Actually, thinking about the mention of importScripts on this thread made
me wonder about the usability of the currently specced model. Let's say
there's a JS audio library that contains a comprehensive set of DSP tools:
oscillators, FFT, window functions, filters, time stretching, resampling. A
library like this could easily weigh around the same as jQuery. Now, you
make different kinds of custom nodes using this library, and use them in
the similar fire-and-forget way as you generally do with the native nodes.
Every time you create a new instance of a node like this, you fetch this
library (cache or not), parse it and execute it. This will amount to a huge
amount of wasted resources as well as creation delays (I'm not sure how
importScripts could even work in the WorkerNode). The effect is amplified
further when these nodes are compiled from another language to asm.js,
which at the moment tends to have rather heavy a footprint. And on top of
that, you have to create a new VM context, which can be both memory and CPU
intensive.

This brings me back to my earlier suggestion of allowing one worker to
manage multiple nodes - this doesn't actually require very radical changes,
while it does steer us further away from being compliant with normal
Workers. Here's one proposal, that is a bit more radical but I think
provides the necessary features as well as some little nitpick
comprehensibility fixes on the API design.

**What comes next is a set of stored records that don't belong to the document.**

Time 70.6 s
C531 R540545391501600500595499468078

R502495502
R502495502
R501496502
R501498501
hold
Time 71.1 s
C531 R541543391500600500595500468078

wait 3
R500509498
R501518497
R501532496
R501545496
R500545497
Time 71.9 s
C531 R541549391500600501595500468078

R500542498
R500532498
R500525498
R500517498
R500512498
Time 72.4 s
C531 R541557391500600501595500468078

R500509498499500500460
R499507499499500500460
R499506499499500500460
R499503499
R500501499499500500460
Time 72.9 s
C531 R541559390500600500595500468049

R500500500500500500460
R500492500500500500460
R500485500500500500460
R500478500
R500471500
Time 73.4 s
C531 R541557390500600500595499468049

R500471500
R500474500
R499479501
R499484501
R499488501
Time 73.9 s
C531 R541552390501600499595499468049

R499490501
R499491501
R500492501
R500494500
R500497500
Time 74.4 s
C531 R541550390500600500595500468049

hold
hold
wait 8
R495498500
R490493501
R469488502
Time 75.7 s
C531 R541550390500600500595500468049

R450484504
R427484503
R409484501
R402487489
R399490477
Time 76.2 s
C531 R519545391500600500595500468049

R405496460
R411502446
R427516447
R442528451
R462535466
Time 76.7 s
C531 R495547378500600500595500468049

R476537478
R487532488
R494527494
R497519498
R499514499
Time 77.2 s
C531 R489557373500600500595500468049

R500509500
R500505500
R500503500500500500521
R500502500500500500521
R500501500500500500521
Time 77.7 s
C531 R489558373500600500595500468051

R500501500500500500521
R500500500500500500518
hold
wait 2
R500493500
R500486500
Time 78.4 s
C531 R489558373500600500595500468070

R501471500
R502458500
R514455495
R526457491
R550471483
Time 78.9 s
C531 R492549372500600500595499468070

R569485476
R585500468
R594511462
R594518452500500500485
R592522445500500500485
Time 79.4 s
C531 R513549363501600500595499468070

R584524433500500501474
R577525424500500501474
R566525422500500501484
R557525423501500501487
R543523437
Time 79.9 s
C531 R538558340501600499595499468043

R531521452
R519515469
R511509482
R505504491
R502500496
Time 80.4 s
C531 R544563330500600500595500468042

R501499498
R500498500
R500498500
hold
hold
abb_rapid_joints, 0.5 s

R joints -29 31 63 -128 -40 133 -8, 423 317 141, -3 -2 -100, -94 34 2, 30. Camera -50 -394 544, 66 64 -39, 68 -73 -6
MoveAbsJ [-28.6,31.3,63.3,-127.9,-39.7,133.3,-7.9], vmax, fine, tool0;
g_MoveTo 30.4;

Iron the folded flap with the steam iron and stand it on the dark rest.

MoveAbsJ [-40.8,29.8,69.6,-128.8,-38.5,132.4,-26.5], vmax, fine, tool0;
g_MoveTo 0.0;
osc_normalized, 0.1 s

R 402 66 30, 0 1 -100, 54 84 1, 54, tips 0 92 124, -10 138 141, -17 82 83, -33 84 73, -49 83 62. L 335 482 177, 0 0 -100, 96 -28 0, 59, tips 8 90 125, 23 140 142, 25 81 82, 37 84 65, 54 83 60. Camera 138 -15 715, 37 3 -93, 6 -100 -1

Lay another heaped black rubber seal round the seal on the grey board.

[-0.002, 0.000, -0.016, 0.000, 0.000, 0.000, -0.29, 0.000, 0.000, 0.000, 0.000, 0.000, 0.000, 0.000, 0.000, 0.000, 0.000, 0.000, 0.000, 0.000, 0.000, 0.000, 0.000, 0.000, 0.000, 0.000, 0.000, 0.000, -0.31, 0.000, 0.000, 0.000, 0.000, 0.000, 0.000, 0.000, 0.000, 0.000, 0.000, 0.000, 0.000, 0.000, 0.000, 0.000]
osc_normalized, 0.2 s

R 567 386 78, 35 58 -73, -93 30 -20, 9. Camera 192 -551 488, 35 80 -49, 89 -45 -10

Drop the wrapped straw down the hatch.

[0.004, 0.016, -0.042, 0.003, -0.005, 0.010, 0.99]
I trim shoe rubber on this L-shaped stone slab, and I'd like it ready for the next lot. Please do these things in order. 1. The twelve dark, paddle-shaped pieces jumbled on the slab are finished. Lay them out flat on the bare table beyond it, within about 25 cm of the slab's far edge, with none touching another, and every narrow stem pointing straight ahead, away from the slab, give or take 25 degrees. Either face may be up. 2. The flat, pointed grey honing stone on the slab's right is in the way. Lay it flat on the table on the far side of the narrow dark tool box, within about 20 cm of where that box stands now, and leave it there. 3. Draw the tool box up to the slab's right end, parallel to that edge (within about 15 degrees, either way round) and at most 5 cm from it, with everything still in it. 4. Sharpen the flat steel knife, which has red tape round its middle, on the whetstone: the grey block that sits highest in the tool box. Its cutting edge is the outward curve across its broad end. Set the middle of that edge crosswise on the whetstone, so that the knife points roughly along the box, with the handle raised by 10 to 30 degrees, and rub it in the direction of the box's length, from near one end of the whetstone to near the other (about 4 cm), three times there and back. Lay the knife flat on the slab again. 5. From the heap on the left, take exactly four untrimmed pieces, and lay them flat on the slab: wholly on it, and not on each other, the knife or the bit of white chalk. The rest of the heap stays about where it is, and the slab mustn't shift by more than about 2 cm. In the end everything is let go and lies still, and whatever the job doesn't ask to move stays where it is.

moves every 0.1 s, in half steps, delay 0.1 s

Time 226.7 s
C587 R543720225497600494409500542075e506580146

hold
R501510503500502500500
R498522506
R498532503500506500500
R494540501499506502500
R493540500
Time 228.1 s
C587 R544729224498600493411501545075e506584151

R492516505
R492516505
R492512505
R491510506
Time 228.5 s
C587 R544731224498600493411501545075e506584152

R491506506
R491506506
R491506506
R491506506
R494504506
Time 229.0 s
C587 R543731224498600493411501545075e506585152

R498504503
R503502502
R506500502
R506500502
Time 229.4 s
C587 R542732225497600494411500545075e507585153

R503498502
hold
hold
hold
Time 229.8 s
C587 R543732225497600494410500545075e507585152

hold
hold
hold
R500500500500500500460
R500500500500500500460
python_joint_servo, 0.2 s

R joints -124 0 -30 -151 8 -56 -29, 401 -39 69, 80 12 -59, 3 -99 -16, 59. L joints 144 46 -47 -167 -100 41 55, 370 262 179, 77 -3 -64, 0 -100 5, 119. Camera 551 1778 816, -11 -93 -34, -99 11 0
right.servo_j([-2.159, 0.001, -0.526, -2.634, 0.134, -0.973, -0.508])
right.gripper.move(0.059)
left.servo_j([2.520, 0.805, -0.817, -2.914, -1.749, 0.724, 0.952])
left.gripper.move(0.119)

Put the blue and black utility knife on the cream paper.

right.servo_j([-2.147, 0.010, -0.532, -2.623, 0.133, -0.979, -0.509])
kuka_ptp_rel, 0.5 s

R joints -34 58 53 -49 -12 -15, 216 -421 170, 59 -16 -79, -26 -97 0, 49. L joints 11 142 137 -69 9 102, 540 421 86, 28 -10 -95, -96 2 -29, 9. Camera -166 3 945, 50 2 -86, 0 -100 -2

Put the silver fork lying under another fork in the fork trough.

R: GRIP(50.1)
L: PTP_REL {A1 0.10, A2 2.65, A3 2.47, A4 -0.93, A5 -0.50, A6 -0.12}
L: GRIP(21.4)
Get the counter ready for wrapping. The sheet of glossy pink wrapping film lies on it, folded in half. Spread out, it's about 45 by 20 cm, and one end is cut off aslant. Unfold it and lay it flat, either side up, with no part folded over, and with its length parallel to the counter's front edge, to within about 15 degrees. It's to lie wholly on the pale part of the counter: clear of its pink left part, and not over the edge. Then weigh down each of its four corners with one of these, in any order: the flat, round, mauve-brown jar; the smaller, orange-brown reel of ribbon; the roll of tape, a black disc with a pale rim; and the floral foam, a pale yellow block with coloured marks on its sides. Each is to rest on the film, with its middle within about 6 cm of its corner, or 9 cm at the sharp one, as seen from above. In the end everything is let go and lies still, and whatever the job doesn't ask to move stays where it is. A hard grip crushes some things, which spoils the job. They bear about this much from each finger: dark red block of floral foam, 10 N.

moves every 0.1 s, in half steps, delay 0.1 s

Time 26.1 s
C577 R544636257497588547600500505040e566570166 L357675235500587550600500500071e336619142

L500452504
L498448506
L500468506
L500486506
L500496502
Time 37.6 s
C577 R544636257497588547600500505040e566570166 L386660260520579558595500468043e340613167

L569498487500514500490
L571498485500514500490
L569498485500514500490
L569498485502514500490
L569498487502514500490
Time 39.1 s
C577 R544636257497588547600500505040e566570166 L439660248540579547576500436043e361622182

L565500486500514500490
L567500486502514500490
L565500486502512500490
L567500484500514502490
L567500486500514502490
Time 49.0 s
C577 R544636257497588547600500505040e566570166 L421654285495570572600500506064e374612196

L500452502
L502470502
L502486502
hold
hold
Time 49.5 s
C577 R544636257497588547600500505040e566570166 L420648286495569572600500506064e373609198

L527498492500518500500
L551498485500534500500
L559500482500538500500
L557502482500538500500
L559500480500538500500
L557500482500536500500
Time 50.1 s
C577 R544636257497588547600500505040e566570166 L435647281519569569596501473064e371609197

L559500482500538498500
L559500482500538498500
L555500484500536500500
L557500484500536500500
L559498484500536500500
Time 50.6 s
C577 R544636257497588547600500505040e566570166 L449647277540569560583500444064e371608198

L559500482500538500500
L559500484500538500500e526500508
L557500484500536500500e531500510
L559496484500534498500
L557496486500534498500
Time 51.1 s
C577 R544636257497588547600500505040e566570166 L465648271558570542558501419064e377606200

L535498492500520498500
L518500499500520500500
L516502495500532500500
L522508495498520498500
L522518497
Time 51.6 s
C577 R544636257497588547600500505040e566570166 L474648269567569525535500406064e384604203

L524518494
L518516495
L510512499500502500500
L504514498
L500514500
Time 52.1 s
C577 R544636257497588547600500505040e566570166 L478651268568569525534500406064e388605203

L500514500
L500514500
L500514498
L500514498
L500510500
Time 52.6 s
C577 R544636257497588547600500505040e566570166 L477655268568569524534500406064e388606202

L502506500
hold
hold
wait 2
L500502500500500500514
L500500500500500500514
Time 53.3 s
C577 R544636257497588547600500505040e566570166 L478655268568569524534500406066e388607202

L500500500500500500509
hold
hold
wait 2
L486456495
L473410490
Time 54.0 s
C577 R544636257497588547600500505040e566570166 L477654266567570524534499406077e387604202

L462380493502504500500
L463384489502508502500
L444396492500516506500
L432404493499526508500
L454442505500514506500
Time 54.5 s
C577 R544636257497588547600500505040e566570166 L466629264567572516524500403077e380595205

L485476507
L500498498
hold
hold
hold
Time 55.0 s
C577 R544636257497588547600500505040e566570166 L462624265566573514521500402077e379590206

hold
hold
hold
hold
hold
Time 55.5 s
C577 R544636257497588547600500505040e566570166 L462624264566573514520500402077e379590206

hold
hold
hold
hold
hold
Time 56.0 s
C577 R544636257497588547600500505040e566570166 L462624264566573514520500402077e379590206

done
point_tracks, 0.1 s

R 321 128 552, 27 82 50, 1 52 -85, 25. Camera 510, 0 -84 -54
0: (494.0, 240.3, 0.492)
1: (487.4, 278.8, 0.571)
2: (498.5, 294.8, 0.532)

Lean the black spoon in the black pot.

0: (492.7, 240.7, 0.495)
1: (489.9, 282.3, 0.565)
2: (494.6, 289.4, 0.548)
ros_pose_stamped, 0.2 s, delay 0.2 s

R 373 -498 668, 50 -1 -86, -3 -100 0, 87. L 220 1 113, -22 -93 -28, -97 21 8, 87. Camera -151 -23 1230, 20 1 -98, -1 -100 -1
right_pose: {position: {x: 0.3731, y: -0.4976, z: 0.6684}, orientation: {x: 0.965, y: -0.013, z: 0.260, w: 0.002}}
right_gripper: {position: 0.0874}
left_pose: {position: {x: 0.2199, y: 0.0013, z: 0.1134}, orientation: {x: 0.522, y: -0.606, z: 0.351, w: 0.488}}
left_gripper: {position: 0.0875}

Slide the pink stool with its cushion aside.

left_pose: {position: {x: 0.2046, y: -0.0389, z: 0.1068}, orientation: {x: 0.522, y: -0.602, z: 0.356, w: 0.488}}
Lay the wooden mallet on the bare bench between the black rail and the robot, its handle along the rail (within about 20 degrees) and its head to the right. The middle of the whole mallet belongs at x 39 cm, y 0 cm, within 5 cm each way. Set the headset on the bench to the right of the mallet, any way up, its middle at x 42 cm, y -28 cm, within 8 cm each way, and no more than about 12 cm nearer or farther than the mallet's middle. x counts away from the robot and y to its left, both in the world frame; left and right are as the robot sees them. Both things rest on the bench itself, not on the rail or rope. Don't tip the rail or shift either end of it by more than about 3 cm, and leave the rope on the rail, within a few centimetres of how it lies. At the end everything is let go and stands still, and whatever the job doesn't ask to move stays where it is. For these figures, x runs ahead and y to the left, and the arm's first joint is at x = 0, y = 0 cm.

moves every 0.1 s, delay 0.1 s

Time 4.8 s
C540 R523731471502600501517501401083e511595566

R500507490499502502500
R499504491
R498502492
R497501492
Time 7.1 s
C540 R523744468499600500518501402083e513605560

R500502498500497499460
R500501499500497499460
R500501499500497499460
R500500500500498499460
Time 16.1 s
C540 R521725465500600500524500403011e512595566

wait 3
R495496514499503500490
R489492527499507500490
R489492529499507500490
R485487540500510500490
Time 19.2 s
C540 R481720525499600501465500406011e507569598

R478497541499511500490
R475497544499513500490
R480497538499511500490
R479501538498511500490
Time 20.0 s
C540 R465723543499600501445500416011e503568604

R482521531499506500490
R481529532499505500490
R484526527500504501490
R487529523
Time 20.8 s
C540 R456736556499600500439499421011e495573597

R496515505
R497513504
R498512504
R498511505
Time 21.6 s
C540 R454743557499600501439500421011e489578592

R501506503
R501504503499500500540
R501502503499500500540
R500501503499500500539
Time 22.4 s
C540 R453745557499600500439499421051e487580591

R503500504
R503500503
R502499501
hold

interface AudioNodeHandle {
    attribute EventHandler onaudioprocess;
    attribute EventHandler onmessage;
    void postMessage (any message, optional sequence<Transferable>
transfer);
    void terminate();
}

interface AudioWorkerGlobalScope {
    attribute EventHandler onaudionodecreated;
    attribute EventHandler onmessage;
}

interface AudioProcessEvent : Event {
    readonly attribute double playbackTime;
    readonly attribute Float32Array[] inputBuffers;
    readonly attribute Float32Array[] outputBuffers;
    readonly attribute object parameters;
    readonly attribute float sampleRate;
}

interface AudioNodeCreatedEvent : Event {
    readonly AudioNodeHandle node;
    readonly object data;
}

partial interface AudioContext {
    AudioWorker createAudioWorker(DOMString scriptURL);
    AudioWorkerNode createAudioWorkerNode(AudioWorker audioWorker, optional
object options);
}

interface AudioWorker {
    attribute EventHandler onmessage;
    void postMessage (any message, optional sequence<Transferable>
transfer);
}

interface AudioWorkerNode {
    attribute EventHandler onmessage;
    readonly attribute object parameters; // a mapping of names to
AudioParam instances. Ideally frozen. Could be a Map-like as well with
readonly semantics.
    void postMessage (any message, optional sequence<Transferable>
transfer);
}

(I also moved the sampleRate to the AudioProcessEvent as I think this will
be more future-proof if we in the future figure out a way to allow
different parts of the graph be running at different sample rates).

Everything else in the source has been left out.